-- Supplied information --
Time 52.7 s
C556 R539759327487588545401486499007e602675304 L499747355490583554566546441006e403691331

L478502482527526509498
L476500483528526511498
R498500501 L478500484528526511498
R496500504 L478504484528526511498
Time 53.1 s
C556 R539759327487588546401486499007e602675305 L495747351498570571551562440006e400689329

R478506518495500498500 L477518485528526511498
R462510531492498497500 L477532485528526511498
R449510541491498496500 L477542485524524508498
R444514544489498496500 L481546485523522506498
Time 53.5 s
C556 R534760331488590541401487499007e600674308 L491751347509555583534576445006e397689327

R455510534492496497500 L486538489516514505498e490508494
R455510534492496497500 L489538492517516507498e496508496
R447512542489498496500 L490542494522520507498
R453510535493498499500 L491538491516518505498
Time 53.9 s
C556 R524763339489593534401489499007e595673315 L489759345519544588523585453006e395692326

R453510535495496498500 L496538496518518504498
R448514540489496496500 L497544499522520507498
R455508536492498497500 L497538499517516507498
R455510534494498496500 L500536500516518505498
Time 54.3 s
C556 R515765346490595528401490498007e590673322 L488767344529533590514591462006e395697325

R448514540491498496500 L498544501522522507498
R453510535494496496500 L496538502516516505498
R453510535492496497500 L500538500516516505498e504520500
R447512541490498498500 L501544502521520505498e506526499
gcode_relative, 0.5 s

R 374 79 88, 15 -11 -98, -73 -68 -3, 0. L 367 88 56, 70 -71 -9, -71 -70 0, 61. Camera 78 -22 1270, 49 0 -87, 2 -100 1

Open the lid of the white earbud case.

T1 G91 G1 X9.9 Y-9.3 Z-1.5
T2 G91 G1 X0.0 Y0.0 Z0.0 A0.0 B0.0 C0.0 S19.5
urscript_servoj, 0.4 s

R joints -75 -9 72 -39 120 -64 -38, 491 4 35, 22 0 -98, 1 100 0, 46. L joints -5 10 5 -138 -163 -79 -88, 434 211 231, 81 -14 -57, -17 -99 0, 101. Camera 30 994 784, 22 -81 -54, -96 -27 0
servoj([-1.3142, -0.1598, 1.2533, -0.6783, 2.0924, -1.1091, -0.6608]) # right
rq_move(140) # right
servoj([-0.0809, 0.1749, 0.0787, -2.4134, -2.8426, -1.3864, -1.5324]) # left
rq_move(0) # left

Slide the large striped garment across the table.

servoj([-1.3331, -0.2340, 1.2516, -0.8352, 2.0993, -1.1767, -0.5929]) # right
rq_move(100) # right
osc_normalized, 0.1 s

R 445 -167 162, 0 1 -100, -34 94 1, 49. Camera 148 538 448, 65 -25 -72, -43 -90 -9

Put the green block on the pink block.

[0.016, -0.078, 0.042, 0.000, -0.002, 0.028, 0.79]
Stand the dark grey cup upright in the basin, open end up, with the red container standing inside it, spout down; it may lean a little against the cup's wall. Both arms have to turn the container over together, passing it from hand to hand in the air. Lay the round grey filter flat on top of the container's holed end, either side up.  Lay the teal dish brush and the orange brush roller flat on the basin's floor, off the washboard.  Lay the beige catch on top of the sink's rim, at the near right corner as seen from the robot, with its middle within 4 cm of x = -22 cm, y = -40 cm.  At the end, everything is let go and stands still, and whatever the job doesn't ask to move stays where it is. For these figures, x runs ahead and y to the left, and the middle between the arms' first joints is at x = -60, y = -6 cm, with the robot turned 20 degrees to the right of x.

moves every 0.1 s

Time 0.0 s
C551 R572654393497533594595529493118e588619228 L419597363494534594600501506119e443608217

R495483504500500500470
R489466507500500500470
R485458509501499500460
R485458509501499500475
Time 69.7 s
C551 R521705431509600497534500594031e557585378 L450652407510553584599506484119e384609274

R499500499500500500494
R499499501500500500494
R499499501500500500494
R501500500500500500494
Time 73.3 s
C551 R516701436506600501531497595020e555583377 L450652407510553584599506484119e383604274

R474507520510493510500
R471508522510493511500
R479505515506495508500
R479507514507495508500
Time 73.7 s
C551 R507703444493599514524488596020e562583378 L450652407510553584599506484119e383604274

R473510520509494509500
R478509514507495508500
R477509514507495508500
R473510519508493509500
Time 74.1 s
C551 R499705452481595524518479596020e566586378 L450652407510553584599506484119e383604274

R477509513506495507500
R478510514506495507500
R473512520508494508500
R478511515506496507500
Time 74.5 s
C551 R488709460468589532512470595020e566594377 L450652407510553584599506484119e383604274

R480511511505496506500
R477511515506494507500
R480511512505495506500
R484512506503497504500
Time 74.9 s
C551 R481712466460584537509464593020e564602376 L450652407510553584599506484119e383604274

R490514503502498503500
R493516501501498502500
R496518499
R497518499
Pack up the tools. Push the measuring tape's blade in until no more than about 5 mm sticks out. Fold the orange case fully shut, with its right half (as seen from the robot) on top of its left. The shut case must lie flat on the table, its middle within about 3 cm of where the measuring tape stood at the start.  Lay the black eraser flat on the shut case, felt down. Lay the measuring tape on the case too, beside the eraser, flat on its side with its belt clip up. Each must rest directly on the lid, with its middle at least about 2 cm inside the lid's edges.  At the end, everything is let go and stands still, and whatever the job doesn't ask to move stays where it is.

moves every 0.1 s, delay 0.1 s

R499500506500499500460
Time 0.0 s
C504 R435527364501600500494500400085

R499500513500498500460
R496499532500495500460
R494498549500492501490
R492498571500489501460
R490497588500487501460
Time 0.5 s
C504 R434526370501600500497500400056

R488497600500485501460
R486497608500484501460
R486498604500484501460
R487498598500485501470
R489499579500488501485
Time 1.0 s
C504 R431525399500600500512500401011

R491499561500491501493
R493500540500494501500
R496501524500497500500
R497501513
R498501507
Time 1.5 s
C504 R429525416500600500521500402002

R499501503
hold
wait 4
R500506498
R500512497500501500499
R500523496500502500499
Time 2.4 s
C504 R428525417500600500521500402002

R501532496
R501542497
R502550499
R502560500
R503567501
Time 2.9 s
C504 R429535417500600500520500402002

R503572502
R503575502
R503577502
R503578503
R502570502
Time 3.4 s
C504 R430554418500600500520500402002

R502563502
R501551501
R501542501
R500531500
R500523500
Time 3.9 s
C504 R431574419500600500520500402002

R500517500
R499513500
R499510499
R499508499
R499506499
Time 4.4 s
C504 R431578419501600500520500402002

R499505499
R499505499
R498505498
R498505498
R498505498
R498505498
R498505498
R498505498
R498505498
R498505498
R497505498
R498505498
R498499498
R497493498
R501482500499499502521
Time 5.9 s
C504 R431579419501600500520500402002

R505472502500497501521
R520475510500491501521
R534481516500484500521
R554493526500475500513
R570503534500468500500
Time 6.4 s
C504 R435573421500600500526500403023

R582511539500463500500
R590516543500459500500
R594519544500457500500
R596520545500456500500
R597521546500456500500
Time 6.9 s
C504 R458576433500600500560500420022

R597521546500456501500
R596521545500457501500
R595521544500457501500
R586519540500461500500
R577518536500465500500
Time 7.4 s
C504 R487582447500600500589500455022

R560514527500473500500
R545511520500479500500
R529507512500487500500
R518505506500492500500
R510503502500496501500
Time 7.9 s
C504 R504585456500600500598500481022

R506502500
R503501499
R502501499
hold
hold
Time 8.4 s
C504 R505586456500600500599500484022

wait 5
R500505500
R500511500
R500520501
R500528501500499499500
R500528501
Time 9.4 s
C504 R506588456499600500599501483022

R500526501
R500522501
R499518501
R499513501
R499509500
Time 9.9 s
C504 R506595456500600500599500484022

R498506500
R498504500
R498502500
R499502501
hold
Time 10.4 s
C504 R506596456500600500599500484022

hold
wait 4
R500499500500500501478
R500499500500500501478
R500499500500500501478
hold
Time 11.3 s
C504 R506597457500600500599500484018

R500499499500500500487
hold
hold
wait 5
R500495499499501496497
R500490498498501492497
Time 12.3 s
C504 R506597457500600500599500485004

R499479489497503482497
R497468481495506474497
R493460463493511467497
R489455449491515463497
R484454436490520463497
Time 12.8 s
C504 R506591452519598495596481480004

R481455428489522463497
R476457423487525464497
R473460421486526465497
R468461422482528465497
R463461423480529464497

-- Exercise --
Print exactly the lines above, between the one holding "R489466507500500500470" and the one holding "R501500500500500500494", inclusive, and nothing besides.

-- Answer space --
R489466507500500500470
R485458509501499500460
R485458509501499500475
Time 69.7 s
C551 R521705431509600497534500594031e557585378 L450652407510553584599506484119e384609274

R499500499500500500494
R499499501500500500494
R499499501500500500494
R501500500500500500494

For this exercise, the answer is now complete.